Updated On: 02 November, 2025 10:50 AM IST | Mumbai | Junisha Dama
Journalist Rahul Bhattacharya’s new novel, Railsong, tracks one woman’s life across rail lines to reflect India’s shifting soul

Author Rahul Bhattacharya at CST. His book follows the protagonist Charulata Chitol, for decades, starting from her stay at a railway colony in the late 1950s and ending in 1992
How many times have you been welcomed in an Indian city by a bird pooping on you? That’s how Rahul Bhattacharya’s heroine is welcomed in Mumbai at Victoria Terminus. In his latest book, Railsong, Bhattacharya takes you across different stories attached to the railway tracks, with hints of humour and realism. Set to release on November 4 in India, the book follows the protagonist Charulata Chitol or Charu, for decades, starting from a railway colony in the late 1950s and ending in 1992.
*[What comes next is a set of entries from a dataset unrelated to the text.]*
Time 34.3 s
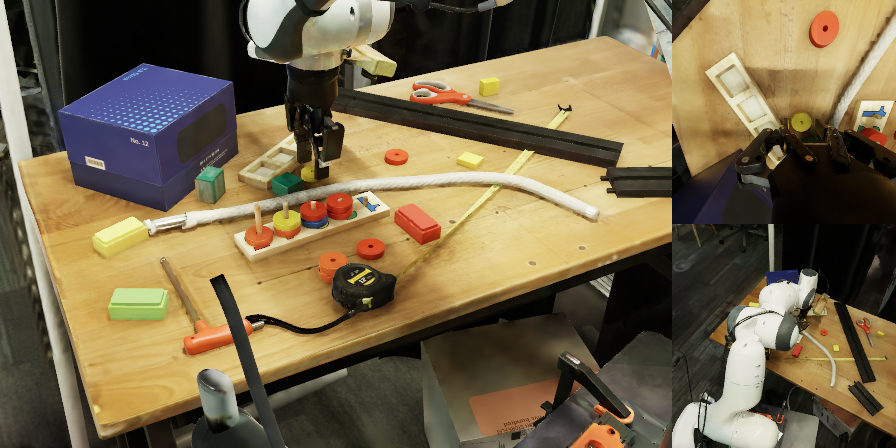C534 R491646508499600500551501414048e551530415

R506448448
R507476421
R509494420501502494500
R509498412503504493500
Charu’s story only truly begins when she runs away from a railway township and steps out of Victoria Terminus into Mumbai’s chaos, only to have a pigeon poop on her head. It’s a scene as ordinary as it is cinematic. “I walked that route,” says Bhattacharya, whose other books include Pundits from Pakistan and The Sly Company of People Who Care. “I tried to imagine her coming out of the train, and how she must have felt entering the city, emerging at Victoria Terminus, which is the outside shot you always see first of Bombay in films. But this is from the inside, a character actually making that journey in an unreserved compartment.”